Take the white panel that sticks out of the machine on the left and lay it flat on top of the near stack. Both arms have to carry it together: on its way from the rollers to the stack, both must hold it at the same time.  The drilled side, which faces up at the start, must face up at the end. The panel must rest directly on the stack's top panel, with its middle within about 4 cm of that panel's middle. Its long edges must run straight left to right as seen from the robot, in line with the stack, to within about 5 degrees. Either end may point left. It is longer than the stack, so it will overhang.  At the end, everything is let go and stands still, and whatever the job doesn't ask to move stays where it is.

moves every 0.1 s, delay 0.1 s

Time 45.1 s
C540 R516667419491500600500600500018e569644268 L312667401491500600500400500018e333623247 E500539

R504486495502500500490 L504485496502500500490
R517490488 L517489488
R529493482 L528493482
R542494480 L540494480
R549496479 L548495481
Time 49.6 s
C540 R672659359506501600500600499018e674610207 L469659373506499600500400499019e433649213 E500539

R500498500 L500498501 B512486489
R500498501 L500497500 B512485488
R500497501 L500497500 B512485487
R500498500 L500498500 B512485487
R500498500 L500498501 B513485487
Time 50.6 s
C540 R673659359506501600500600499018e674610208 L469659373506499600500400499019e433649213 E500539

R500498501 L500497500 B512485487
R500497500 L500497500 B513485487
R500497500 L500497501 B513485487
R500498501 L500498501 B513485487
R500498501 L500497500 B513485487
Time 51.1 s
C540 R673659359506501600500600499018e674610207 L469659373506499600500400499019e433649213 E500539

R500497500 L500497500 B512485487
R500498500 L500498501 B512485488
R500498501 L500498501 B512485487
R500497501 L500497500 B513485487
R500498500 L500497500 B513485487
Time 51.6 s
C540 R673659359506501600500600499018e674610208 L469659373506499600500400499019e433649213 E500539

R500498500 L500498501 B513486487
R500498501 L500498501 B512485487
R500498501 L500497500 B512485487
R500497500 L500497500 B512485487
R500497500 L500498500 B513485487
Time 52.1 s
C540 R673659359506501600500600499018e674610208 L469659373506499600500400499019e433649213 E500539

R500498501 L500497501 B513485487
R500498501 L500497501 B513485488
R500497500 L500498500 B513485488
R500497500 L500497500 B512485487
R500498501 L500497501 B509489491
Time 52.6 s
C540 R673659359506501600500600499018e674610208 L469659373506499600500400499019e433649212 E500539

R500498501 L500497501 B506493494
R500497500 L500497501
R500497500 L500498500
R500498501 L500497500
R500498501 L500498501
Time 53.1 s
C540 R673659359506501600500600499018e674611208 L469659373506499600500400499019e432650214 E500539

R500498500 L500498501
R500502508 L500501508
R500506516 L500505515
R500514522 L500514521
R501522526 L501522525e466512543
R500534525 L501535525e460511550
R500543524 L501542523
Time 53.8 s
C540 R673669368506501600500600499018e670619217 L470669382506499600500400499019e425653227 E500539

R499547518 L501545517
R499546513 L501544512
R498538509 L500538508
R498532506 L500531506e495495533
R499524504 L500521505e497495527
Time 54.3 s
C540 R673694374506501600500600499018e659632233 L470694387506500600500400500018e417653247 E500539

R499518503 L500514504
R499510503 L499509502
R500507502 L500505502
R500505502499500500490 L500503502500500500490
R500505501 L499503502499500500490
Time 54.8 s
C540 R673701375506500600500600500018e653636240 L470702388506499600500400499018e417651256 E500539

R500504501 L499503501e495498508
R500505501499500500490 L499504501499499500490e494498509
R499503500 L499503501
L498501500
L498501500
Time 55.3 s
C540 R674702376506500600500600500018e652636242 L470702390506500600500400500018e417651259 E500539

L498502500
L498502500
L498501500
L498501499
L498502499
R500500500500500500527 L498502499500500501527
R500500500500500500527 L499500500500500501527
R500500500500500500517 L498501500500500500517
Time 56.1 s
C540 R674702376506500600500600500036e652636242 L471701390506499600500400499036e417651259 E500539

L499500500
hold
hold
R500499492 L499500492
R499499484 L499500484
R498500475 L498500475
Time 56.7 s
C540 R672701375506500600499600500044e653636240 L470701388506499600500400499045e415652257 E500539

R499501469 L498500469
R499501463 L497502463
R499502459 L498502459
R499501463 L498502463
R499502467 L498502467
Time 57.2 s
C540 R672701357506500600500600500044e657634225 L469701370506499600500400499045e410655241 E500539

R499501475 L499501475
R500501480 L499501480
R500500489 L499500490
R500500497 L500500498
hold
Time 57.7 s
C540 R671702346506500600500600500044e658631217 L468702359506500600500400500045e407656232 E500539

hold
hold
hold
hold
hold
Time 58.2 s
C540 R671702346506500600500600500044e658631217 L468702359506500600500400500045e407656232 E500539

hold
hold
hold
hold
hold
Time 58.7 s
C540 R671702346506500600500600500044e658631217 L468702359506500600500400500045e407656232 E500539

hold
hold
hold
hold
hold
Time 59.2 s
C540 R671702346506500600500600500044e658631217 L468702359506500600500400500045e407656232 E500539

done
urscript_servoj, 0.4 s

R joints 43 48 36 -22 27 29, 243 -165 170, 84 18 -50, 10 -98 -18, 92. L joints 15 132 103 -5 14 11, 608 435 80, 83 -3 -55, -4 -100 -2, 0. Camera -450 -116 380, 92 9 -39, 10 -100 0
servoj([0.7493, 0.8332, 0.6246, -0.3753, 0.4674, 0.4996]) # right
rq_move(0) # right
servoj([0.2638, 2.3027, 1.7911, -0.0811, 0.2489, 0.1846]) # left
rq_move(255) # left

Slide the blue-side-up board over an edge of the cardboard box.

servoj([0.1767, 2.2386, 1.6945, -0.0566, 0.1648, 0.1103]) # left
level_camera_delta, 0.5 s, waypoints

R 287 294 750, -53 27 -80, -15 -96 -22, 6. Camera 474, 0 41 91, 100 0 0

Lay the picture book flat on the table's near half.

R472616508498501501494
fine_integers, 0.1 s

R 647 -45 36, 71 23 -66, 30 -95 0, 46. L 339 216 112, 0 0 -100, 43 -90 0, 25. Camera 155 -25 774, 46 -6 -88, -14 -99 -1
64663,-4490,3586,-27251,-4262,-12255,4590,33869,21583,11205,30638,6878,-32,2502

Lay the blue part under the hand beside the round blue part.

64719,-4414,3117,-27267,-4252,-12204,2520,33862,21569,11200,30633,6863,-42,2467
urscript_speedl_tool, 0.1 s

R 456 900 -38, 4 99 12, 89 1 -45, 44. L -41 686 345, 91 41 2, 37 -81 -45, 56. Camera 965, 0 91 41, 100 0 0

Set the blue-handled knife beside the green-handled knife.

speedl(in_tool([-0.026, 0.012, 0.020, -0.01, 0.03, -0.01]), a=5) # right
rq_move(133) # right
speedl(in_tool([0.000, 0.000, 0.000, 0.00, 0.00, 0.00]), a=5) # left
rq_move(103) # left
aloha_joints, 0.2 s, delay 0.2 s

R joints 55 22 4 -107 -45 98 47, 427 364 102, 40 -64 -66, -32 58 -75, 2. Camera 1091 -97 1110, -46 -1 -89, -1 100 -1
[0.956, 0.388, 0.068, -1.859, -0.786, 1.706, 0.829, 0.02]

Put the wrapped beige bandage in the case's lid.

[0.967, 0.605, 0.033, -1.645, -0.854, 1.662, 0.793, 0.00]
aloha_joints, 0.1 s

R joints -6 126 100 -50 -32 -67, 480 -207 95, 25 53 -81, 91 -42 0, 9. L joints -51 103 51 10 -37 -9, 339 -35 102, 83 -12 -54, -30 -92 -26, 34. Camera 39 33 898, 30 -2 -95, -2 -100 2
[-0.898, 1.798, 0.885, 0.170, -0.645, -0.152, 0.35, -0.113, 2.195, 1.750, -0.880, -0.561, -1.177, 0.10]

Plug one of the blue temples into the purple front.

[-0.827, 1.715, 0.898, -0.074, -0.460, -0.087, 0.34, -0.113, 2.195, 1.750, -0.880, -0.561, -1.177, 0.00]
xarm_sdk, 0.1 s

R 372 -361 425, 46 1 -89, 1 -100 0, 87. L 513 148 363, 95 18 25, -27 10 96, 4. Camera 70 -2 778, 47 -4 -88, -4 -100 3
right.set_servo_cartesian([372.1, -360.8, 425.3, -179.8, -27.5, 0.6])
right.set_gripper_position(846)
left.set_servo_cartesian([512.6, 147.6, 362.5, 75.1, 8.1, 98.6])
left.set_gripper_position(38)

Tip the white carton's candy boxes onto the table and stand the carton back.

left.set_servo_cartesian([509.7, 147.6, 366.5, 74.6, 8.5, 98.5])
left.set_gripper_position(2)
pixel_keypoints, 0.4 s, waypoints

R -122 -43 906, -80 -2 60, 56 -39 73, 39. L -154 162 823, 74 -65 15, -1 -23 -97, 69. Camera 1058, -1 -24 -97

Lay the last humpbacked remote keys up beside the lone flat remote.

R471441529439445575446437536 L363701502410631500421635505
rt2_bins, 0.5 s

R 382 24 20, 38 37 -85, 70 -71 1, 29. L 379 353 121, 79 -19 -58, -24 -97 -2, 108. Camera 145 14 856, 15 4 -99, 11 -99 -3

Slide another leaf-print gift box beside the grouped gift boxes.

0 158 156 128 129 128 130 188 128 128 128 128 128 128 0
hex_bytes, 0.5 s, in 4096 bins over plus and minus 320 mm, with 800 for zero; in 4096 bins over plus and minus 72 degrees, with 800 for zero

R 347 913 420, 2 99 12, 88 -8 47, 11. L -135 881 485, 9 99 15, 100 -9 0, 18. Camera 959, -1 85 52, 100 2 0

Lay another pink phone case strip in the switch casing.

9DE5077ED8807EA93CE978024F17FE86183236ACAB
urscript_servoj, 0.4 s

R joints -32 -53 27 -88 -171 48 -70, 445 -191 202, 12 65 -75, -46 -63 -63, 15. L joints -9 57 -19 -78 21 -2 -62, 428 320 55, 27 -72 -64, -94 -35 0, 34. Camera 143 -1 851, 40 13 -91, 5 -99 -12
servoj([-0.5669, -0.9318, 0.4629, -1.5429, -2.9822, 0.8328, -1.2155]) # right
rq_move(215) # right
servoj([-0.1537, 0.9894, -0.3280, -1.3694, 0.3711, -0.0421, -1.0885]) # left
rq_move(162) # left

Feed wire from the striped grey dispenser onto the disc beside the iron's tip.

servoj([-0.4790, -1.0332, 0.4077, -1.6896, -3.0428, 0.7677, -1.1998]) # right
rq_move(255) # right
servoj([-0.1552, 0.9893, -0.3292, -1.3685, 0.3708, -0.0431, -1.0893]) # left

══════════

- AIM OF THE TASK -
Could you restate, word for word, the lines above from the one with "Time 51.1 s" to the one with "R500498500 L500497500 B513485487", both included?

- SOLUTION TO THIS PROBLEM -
Time 51.1 s
C540 R673659359506501600500600499018e674610207 L469659373506499600500400499019e433649213 E500539

R500497500 L500497500 B512485487
R500498500 L500498501 B512485488
R500498501 L500498501 B512485487
R500497501 L500497500 B513485487
R500498500 L500497500 B513485487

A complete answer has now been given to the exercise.